Od dzisiaj można oglądać ekspozycję w Galerii Gotyckiej i Galerii Wschodniej (wejście J z dużego dziedzińca) w Zamku Książąt Pomorskichw Szczecinie. Mowa o zapowiadanej już w marcu tego roku wystawie prac szczecińskich kolekcjonerów (http://www.sztukawszczecinie.pl/mysli-o-sztuce/warto-spojrzec-wstecz-sztuce/ ), a zatytułowanej wprost: „Sztuka dawna w zbiorach kolekcjonerów szczecińskich”. Wystawa czynna bedzie do początków września 2017 roku.
Na przygotowanej ekspozycji Klubu Kolekcjonerów, Miłośników Malarstwa i Sztuki Dawnej w Szczecinie i zorganizowanej wspólnie z Zamkiem Książąt Pomorskich obejrzeć można ponad 180 obiektów, a w tym: malarstwo polskie XIX i XX wieku (45 obiektów), malarstwo obce XIX i 1. poł XX wieku (68 obiektów), grafikę polską i obcą (13 obiektów), kartografię (7 obiektów), starodruki (3 obiekty), rzeźby (4 obiektów), rzemiosło (12 obiektów),meble (6 obiektów), varia [tj. zbiór różnorodnych tekstów, myśli lub notatek zebranych w jakiejś publikacji (27 obiektów)].
Cieszy mnie to, że kolekcjonerzy (a jest ich kilkudziesięciu) otrzymali fachowe wsparcie ze strony tak poważnej instytucji kultury jakim jest Zamek Książąt Pomorskich w Szczecinie: udostępnienie profesjonalnej przestrzeni wystawienniczej, opiekę merytoryczną Marii Łopuch (budowa koncepcji wystawy) oraz Renaty Zdero (nadzór kuratorski i aranżacji wystawy).
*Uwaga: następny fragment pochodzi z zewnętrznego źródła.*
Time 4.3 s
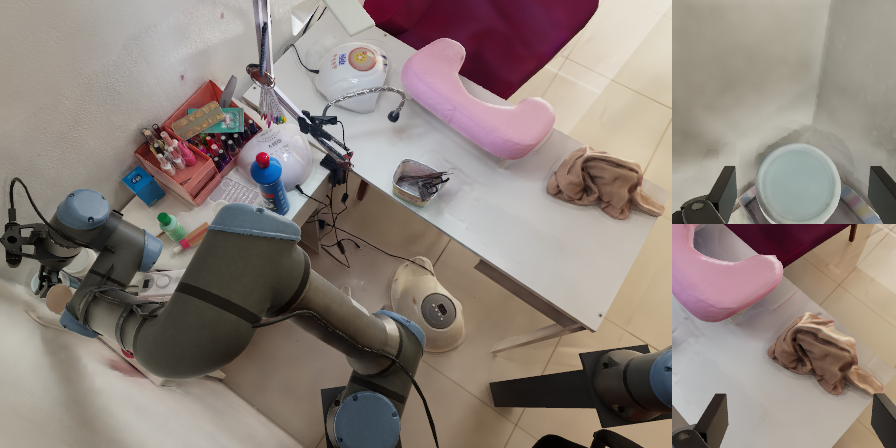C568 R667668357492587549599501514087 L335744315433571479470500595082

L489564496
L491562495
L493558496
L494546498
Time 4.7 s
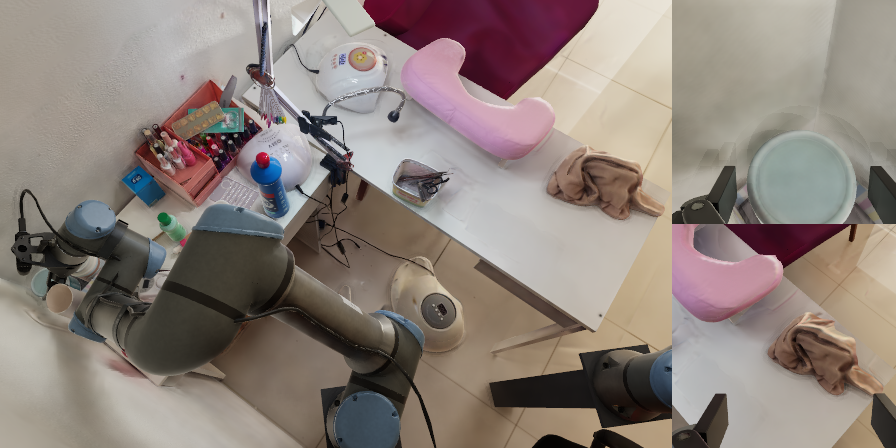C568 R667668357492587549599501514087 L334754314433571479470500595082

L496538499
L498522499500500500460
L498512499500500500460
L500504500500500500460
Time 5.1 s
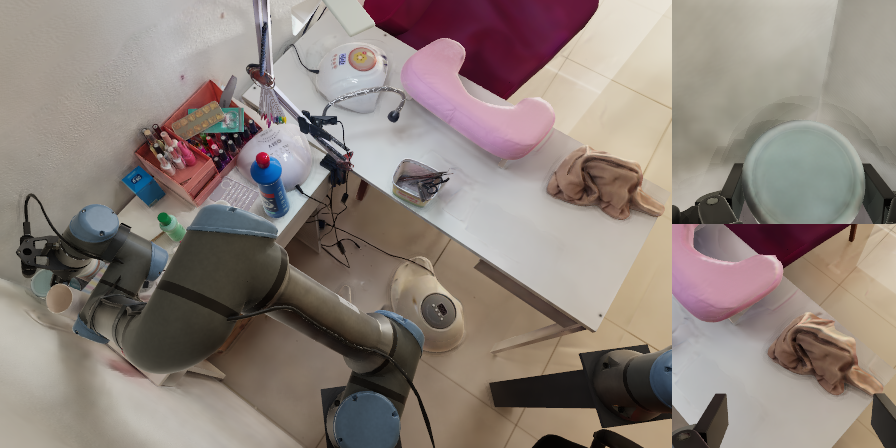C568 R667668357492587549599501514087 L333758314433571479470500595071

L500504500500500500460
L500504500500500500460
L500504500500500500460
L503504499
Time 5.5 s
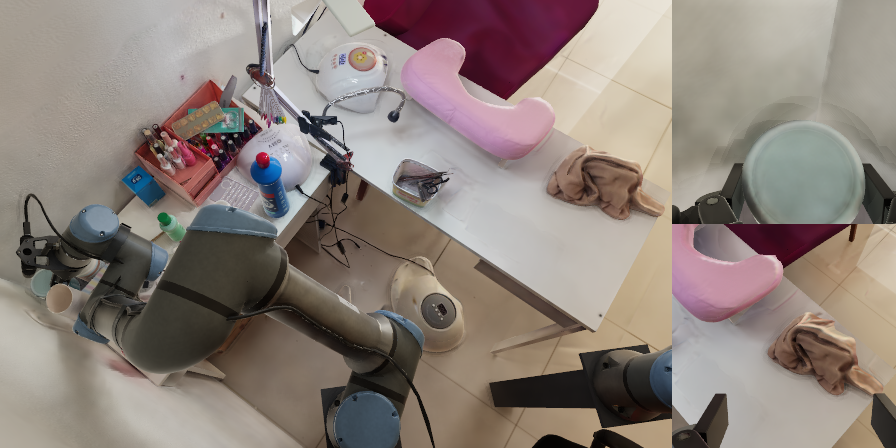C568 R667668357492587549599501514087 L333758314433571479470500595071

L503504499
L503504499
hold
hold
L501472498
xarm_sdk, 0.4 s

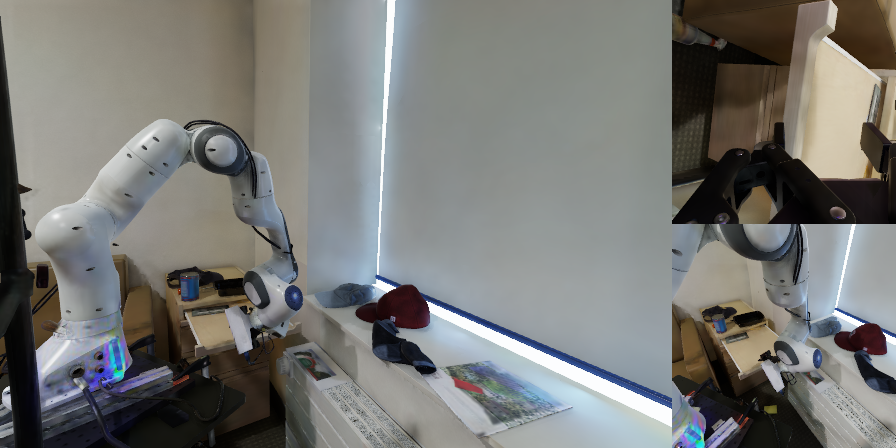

Ekspozycji towarzyszy folder, którego wydawcą jest wspomniana już instytucja. W nim znajdziemy wypowiedź Marii Łopuch o kolekcjonerach i kolekcjonowaniu:
”Kolekcjonerzy odgrywali i wciąż odgrywają ważną rolę w publicznym obiegu sztuki dzięki organizowaniu wystaw i inicjowaniu wydawnictw, a zwłaszcza dzięki darowiznom i depozytom do muzeów i innych instytucji, gdzie zgromadzone przez nich skarby są udostępniane publiczności. Bo jak powiedział jeden z wielkich dwudziestowiecznych kolekcjonerów francuskich Maurice Girardin: ‘Moje obrazy nie należą do mnie. Tylko tymczasowo przechowuję je u siebie jak depozyt. Nikt nigdy nie jest właścicielem dzieła sztuki’.”
Popularyzacja polskiej i pomorskiej sztuki dawnej i współczesnej, wymiana doświadczeń, możliwość uzyskania pomocy u bardziej doświadczonych kolekcjonerów i prowadzenie działań na rzecz edukacji w zakresie sztuki są ważnym elementem podnoszenia społecznej kultury życia w naszym mieście i regionie – tę opinię zawarłam w swoim marcowym wpisie i nadal tak sądzę.
Życzę przyjemnego oglądania i poszukiwania osobistych inspiracji do stworzenia własnej kolekcji choćby jednego dzieła, a w przyszłości byłoby dobrze, gdyby powstała również ekspozycja prezentująca sztukę współczesną z prywatnych zbiorów szczecinian. Wiem, że tacy kolekcjonerzy są!